Friday, April 17, 2015

I am not a scrappy quilter, and that is totally OK.

So, now the truth is out there.  I'm not a scrappy quilter.  (I truly love how amazing scrappy quilts can look, but I just can't seem to get my brain to wrap around the idea of actually making them).  I keep only a very limited amount of scraps that I use for testing (tensions, techniques, etc) with very few exceptions (for example, any Tula Pink fabric over 2.5" square stays in a special Tula scrap bin that I will use to make a sampler quilt from her 100 Modern Quilt Blocks book).  With that out of the way, I have a recently made a couple of different projects that are more scrappy (scroll to the end of this post to see the my version of Jaybird Quilts' Stereo quilt and Tula Pink's Spiked Punch quilt), and I really did struggle with it. To be honest, the most scrappy I can usually subject my brain to is to stay within a specific fabric collection.  Even if it isn't technically scrappy, these quilts are often more haphazard with the prints than my preference for a minimal quantity of different fabrics can handle (most of my quilts are limited to 4-5 different fabrics or fabric from a single collection supplemented with coordinating solids).

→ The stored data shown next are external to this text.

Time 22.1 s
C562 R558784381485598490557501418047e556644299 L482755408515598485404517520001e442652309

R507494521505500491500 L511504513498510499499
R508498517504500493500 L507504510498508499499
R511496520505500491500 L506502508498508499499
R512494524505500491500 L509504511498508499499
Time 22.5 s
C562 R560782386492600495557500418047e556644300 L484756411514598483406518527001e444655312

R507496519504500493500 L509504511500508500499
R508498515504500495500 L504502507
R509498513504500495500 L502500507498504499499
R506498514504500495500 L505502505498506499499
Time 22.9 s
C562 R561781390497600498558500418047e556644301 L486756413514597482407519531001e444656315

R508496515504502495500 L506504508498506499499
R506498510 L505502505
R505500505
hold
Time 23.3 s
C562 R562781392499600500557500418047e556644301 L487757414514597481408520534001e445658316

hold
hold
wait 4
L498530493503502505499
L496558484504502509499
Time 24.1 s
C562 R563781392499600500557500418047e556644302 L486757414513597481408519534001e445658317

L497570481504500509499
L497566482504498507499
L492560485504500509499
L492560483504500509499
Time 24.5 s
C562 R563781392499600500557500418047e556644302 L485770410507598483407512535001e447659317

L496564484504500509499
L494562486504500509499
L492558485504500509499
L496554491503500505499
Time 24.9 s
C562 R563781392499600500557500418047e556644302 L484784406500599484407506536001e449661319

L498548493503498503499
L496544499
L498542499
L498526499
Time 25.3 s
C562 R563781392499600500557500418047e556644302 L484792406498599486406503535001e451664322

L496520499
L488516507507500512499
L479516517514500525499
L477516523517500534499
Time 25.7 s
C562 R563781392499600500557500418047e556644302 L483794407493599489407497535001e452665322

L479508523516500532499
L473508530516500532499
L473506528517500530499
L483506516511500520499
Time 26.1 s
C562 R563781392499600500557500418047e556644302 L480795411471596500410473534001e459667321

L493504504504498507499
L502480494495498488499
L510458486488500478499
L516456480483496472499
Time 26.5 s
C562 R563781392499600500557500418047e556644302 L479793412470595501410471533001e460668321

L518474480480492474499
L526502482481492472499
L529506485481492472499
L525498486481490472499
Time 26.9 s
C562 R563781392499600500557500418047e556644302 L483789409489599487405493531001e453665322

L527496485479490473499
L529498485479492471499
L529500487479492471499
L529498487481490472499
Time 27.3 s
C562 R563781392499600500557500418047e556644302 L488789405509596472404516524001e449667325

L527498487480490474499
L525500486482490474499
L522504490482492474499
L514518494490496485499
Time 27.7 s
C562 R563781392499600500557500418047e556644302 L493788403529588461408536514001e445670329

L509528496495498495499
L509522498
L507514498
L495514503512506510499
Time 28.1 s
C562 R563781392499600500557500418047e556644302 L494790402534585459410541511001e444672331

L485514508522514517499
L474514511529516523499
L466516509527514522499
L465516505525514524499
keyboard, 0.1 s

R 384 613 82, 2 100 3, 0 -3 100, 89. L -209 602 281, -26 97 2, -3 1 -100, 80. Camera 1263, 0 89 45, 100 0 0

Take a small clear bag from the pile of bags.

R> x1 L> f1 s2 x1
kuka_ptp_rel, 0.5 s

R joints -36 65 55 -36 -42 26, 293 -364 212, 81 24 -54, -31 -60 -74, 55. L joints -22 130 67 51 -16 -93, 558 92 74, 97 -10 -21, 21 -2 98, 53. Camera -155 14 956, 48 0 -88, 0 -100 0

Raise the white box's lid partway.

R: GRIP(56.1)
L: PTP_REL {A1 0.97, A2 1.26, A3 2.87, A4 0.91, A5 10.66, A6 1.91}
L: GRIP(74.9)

Is there anything wrong with my dislike of scraps?   Nope, but I seem to get a large amount of "those" looks. You probably have seen "the look" at some point in time. It's a mix of horror, disapproval, disappointment, and astonishment all rolled into one.  For the record, I don't throw out all of my scraps, I just don't keep them.  Most of the tiny pieces and trimmings get recycled, but I do my fair share of making sure my scraps find their way to somebody that will use them.

Why am I anti-scrap?  Here are a couple of reasons (and they actually are pretty darn logical if you ask me):

1.  Lack of space.  I don't have a large area to store much of anything in my condo (hence the name 50 sq ft studios).  Many quilters known for relying heavily on scraps seem to recommend using a system to sort their scraps .  I've seen them sorted by color, size, scale of prints, type of prints (ie vintage, modern, black & white, etc), or by designer.  I really do love the idea of organizing my scraps.  Right now I have a bin for Tula and a bin for everything that isn't Tula.

2.  I tend to gravitate toward fabrics with large prints.  My brain seems to latch on to prints that are begging NOT to be chopped up into tiny pieces.  Some of these prints are destined to only be on the side of a bag or on the back of a quilt.  It seems like the "magic" of the fabric disappears in pieces that are less than 12" x 12"!

3.  I don't always like to repeat the same fabrics over and over (yes, there are obvious exceptions to this).  With many fabrics I use, once I've used it, I'm done with it.  If I have over bought fabric for a project (or bought fabric without a specific project in mind), I will often use the fabric again.  This gets tricky because I can't always find projects that I want to make that use cuts under a half of a yard long.

4.  I get frustrated and overwhelmed when I have to sort through bins of tiny pieces only to figure out that I don't have the right fabric in the right size. We have all heard that patience is a virtue, so add this to my list of shortcomings. :)

5.  I'm one of those people that has fabric talk to me (no, I don't ACTUALLY hear voices), and the same thing with patterns.  If one or the other is talking to me, it usually means that I will have to buy it.  From there, once I have the right pattern for the right fabric, you can't stop me.  Something has clicked, and it's full steam ahead.  If it isn't telling me something but I can't get it out of my head, it may sit and wait a while while I peruse pictures of what some people are making on Pinterest or Instagram in hopes of being inspired.  As pieces of fabric get smaller, the chatter dies down and it just feels more forced and less natural.

6.  To me, scraps are not much more than pretty colored bits of chaos and disorder.  They are chaos born from good ideas that have seen their prime pass them by.  Chaos and disorder in my mind is part of the struggle with living with ADHD.  So many things flash through my head at super sonic speeds that I cannot control, but I can control some of the chaos in my environment.  I have worked EXTREMELY hard for years to find ways to combat these issues.  For me, I like structure and repetitiveness.  Scraps are not structured and not repetitive (other than their persistence in the environment).  Not having structure is quite stressful for me and causes me to experience a lot of anger and frustration, so keeping bins of scraps is not a very good option.

I know there are other folks out there that aren't scrap-inclined, so let's join together and embrace it.  Whether you are pro-scrap or anti-scrap, just remember, we are all sewing, and sewing is good.  :)

This is the Stereo quilt that I made using fabric from Amy Butler's Glow collection
after it was bound (quilted by Teresa Silva of Quilting is my Bliss)
This is the Spiked Punch quilt that I made using fabric from Tula Pink's Moon Shine collection
prior to sending it off to my amazing friend, Teresa, for quilting


1 comment

  1. Loved your post...I too can relate to not wanting to use scraps. I just don't like to take time to dig through a pile of scraps. I would much rather have a nice stack of fabrics that coordinate when I sit down to sew. And it's always nice to share scraps with someone you know will use them!